Tuesday, January 25, 2011


Korea has a lot of '빵집', or bakeries - so many in fact that one franchise owner recently felt motivated to go to extraordinary lengths to fight back against a rival located nearby.

It wasn't 'rat bread' that finally gave me my first bout of food poisoning in Korea, but it was bread-related. Korean Mother brought home a bag of various products from a nearby shop. When she does this it usually sets of a frenzy of bread-eating for a couple of days, not particularly because of some desperate desire to eat more Westernised food on my part, but more because she buys so much of it that it's very easy for some of it to go to waste otherwise.

I find the products available in Korean bakeries a constant source of interest - they regularly change and are always inventive. In England, no-one would think to bake peas into an otherwise sickly sweet cream cake, or put tomatoes on top of a birthday cake, but in their apparent never-ending battle to push the boundaries of something new, these are just some of the surprising innovations brought to you by the local bread and pastry researchers here.

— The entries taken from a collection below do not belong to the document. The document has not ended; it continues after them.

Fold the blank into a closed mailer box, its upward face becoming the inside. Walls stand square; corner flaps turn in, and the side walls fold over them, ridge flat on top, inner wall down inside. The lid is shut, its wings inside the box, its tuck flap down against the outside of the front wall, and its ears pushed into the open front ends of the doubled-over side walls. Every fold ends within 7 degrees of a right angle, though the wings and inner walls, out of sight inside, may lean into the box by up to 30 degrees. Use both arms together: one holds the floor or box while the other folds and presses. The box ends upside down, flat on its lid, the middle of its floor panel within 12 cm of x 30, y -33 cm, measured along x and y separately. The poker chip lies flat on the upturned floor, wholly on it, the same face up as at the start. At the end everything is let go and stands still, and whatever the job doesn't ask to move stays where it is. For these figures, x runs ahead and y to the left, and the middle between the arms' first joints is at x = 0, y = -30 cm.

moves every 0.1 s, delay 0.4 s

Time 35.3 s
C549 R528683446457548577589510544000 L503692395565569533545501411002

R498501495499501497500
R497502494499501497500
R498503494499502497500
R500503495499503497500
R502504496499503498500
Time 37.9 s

The problem with Korean Mother bringing bakery products home with her, aside from the sheer quantity, is the identification issue. Namely, that the products are often placed in anonymous bags which renders the contents on the product contained within a mystery. Usually though, it's fair to bet that anything which seems to be savoury and have contents will have some variation of vegetables, crab and darker mystery-meat.

So when I decided to heat up one of those doughy products with its mystery contents, I thought little of it. But I became sick shortly afterwards, which was surprising because if anything I'd overcooked it due to lingering at my trading desk for a little too long while the microwave was on. That's just the way it goes sometimes, I figured.

What I'd forgotten about in the subsequent fog of illness which enveloped me was that after eating it I'd followed it with half of some sweet bread, which I'd also heated up - though not so much. When I returned to complete the second half of the latter product the morning after I got better, I discovered - with the advantage of daylight - that mixed in with the sweet bean paste and slightly sugary coating were small bits of meat, which I'd merely heated up to room temperature the night I became ill.

Sometimes my struggles with the contents of our fridge and food cupboards come down to my failure to understand the Korean language, but getting food poisoning from a bread-based product has made me realise that there are some things in Korea which are always going to exist to challenge me... although I should also know better by now than to eat my food in the dark here.


Talking to myself said...

Another good post, and how unlucky. Back home I would normally be someone who eats a lot of bread but here, well I just don't like most of the stuff that's out there (with honourable exceptions to the rye bread you can buy at Costco and the bagels in Homeplus). No matter how much I try I do not like it!

I keep telling my wife how I think she will be eating more bread and sandwiches when we move to England and she always tells me "I don't like bread!!", which I find odd because she hasn't really tried the good stuff.

I still find it weird when Koreans change food to make it fit into what Koreans like because it completely changes it from what makes it good in the first place! I doubt the bakeries in France that Koreans train in teach them to make sweet white bread

Mike said...

I can understand why you don't like the bread here because it's an acquired taste I think. Probably the bread is like a lot of the pizza here - it's fit to match the tastes of the local population, as you say, to the point at which it sometimes bears only a passing resemblance to what we think of as the original product. I live with it but I do miss garlic bread - since all Korean garlic bread seems to have an impossibly high sugar content.